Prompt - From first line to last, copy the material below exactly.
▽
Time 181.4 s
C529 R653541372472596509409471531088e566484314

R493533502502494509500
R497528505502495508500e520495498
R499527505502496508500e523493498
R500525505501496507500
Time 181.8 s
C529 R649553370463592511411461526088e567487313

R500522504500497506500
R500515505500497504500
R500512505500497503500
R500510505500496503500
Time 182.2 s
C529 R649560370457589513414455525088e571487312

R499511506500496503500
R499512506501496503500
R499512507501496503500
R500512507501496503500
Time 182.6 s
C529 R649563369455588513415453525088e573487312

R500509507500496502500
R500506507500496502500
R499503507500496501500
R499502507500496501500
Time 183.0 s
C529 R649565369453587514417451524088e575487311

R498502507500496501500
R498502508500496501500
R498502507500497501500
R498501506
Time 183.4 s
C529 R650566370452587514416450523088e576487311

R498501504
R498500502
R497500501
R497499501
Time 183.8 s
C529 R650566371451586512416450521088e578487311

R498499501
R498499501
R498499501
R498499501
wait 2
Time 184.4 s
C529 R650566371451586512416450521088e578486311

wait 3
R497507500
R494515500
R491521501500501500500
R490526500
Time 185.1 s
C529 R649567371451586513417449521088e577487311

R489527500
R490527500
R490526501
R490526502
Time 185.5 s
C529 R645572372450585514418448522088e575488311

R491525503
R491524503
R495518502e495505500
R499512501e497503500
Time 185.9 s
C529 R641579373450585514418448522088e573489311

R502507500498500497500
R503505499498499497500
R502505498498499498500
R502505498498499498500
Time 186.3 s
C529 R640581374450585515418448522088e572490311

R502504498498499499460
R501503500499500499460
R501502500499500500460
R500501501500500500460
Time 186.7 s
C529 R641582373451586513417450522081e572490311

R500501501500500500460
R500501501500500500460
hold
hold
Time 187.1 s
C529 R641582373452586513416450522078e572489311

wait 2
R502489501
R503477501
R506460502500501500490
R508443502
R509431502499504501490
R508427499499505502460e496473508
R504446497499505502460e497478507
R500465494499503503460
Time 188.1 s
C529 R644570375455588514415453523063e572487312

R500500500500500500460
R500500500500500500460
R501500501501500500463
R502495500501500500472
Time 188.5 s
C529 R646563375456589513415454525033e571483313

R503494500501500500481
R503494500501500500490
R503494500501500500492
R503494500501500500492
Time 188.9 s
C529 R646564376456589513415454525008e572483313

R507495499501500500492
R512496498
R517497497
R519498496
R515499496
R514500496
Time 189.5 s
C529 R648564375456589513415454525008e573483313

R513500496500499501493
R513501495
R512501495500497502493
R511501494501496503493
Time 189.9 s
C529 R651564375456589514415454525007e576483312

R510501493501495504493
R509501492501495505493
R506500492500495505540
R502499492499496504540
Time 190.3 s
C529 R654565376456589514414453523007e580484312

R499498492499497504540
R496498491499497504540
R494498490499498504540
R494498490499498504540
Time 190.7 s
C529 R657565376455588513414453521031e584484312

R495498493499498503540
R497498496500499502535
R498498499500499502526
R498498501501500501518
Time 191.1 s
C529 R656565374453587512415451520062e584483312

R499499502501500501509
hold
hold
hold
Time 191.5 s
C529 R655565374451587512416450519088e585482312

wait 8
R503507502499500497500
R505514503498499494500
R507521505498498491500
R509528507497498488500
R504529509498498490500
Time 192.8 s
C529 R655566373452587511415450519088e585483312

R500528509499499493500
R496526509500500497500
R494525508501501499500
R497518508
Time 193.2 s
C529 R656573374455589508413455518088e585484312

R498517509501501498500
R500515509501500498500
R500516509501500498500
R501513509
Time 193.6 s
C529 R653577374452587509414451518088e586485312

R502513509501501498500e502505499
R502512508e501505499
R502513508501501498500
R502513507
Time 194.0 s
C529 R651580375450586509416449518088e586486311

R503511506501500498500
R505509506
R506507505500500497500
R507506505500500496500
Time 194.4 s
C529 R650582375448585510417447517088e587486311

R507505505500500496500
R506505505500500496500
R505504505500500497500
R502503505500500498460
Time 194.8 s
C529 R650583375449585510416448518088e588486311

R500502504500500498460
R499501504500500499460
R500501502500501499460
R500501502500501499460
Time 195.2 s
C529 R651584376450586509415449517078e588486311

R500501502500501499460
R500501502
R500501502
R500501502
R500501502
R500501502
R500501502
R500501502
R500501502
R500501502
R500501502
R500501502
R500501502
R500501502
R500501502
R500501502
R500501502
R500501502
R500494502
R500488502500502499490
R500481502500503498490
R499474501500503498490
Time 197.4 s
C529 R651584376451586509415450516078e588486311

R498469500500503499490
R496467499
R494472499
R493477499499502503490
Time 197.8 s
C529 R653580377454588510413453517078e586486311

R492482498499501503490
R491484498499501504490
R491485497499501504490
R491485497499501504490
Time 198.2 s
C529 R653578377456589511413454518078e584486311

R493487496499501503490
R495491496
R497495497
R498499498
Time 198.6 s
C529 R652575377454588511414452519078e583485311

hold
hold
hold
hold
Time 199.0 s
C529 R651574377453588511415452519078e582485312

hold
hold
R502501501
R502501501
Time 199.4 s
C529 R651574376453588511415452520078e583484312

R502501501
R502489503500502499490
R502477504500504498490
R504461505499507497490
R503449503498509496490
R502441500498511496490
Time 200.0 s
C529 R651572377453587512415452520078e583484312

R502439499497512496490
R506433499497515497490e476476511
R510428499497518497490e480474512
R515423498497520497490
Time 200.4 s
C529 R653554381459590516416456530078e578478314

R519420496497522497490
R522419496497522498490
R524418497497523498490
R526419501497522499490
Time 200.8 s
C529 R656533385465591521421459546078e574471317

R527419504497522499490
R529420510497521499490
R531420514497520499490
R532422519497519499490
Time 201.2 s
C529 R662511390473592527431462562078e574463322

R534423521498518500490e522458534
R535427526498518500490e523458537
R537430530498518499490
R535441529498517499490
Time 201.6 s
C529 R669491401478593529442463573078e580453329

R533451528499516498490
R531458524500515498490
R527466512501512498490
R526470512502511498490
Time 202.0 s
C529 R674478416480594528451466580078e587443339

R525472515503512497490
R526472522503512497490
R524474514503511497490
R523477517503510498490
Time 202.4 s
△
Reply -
Time 181.4 s
C529 R653541372472596509409471531088e566484314

R493533502502494509500
R497528505502495508500e520495498
R499527505502496508500e523493498
R500525505501496507500
Time 181.8 s
C529 R649553370463592511411461526088e567487313

R500522504500497506500
R500515505500497504500
R500512505500497503500
R500510505500496503500
Time 182.2 s
C529 R649560370457589513414455525088e571487312

R499511506500496503500
R499512506501496503500
R499512507501496503500
R500512507501496503500
Time 182.6 s
C529 R649563369455588513415453525088e573487312

R500509507500496502500
R500506507500496502500
R499503507500496501500
R499502507500496501500
Time 183.0 s
C529 R649565369453587514417451524088e575487311

R498502507500496501500
R498502508500496501500
R498502507500497501500
R498501506
Time 183.4 s
C529 R650566370452587514416450523088e576487311

R498501504
R498500502
R497500501
R497499501
Time 183.8 s
C529 R650566371451586512416450521088e578487311

R498499501
R498499501
R498499501
R498499501
wait 2
Time 184.4 s
C529 R650566371451586512416450521088e578486311

wait 3
R497507500
R494515500
R491521501500501500500
R490526500
Time 185.1 s
C529 R649567371451586513417449521088e577487311

R489527500
R490527500
R490526501
R490526502
Time 185.5 s
C529 R645572372450585514418448522088e575488311

R491525503
R491524503
R495518502e495505500
R499512501e497503500
Time 185.9 s
C529 R641579373450585514418448522088e573489311

R502507500498500497500
R503505499498499497500
R502505498498499498500
R502505498498499498500
Time 186.3 s
C529 R640581374450585515418448522088e572490311

R502504498498499499460
R501503500499500499460
R501502500499500500460
R500501501500500500460
Time 186.7 s
C529 R641582373451586513417450522081e572490311

R500501501500500500460
R500501501500500500460
hold
hold
Time 187.1 s
C529 R641582373452586513416450522078e572489311

wait 2
R502489501
R503477501
R506460502500501500490
R508443502
R509431502499504501490
R508427499499505502460e496473508
R504446497499505502460e497478507
R500465494499503503460
Time 188.1 s
C529 R644570375455588514415453523063e572487312

R500500500500500500460
R500500500500500500460
R501500501501500500463
R502495500501500500472
Time 188.5 s
C529 R646563375456589513415454525033e571483313

R503494500501500500481
R503494500501500500490
R503494500501500500492
R503494500501500500492
Time 188.9 s
C529 R646564376456589513415454525008e572483313

R507495499501500500492
R512496498
R517497497
R519498496
R515499496
R514500496
Time 189.5 s
C529 R648564375456589513415454525008e573483313

R513500496500499501493
R513501495
R512501495500497502493
R511501494501496503493
Time 189.9 s
C529 R651564375456589514415454525007e576483312

R510501493501495504493
R509501492501495505493
R506500492500495505540
R502499492499496504540
Time 190.3 s
C529 R654565376456589514414453523007e580484312

R499498492499497504540
R496498491499497504540
R494498490499498504540
R494498490499498504540
Time 190.7 s
C529 R657565376455588513414453521031e584484312

R495498493499498503540
R497498496500499502535
R498498499500499502526
R498498501501500501518
Time 191.1 s
C529 R656565374453587512415451520062e584483312

R499499502501500501509
hold
hold
hold
Time 191.5 s
C529 R655565374451587512416450519088e585482312

wait 8
R503507502499500497500
R505514503498499494500
R507521505498498491500
R509528507497498488500
R504529509498498490500
Time 192.8 s
C529 R655566373452587511415450519088e585483312

R500528509499499493500
R496526509500500497500
R494525508501501499500
R497518508
Time 193.2 s
C529 R656573374455589508413455518088e585484312

R498517509501501498500
R500515509501500498500
R500516509501500498500
R501513509
Time 193.6 s
C529 R653577374452587509414451518088e586485312

R502513509501501498500e502505499
R502512508e501505499
R502513508501501498500
R502513507
Time 194.0 s
C529 R651580375450586509416449518088e586486311

R503511506501500498500
R505509506
R506507505500500497500
R507506505500500496500
Time 194.4 s
C529 R650582375448585510417447517088e587486311

R507505505500500496500
R506505505500500496500
R505504505500500497500
R502503505500500498460
Time 194.8 s
C529 R650583375449585510416448518088e588486311

R500502504500500498460
R499501504500500499460
R500501502500501499460
R500501502500501499460
Time 195.2 s
C529 R651584376450586509415449517078e588486311

R500501502500501499460
R500501502
R500501502
R500501502
R500501502
R500501502
R500501502
R500501502
R500501502
R500501502
R500501502
R500501502
R500501502
R500501502
R500501502
R500501502
R500501502
R500501502
R500494502
R500488502500502499490
R500481502500503498490
R499474501500503498490
Time 197.4 s
C529 R651584376451586509415450516078e588486311

R498469500500503499490
R496467499
R494472499
R493477499499502503490
Time 197.8 s
C529 R653580377454588510413453517078e586486311

R492482498499501503490
R491484498499501504490
R491485497499501504490
R491485497499501504490
Time 198.2 s
C529 R653578377456589511413454518078e584486311

R493487496499501503490
R495491496
R497495497
R498499498
Time 198.6 s
C529 R652575377454588511414452519078e583485311

hold
hold
hold
hold
Time 199.0 s
C529 R651574377453588511415452519078e582485312

hold
hold
R502501501
R502501501
Time 199.4 s
C529 R651574376453588511415452520078e583484312

R502501501
R502489503500502499490
R502477504500504498490
R504461505499507497490
R503449503498509496490
R502441500498511496490
Time 200.0 s
C529 R651572377453587512415452520078e583484312

R502439499497512496490
R506433499497515497490e476476511
R510428499497518497490e480474512
R515423498497520497490
Time 200.4 s
C529 R653554381459590516416456530078e578478314

R519420496497522497490
R522419496497522498490
R524418497497523498490
R526419501497522499490
Time 200.8 s
C529 R656533385465591521421459546078e574471317

R527419504497522499490
R529420510497521499490
R531420514497520499490
R532422519497519499490
Time 201.2 s
C529 R662511390473592527431462562078e574463322

R534423521498518500490e522458534
R535427526498518500490e523458537
R537430530498518499490
R535441529498517499490
Time 201.6 s
C529 R669491401478593529442463573078e580453329

R533451528499516498490
R531458524500515498490
R527466512501512498490
R526470512502511498490
Time 202.0 s
C529 R674478416480594528451466580078e587443339

R525472515503512497490
R526472522503512497490
R524474514503511497490
R523477517503510498490
Time 202.4 s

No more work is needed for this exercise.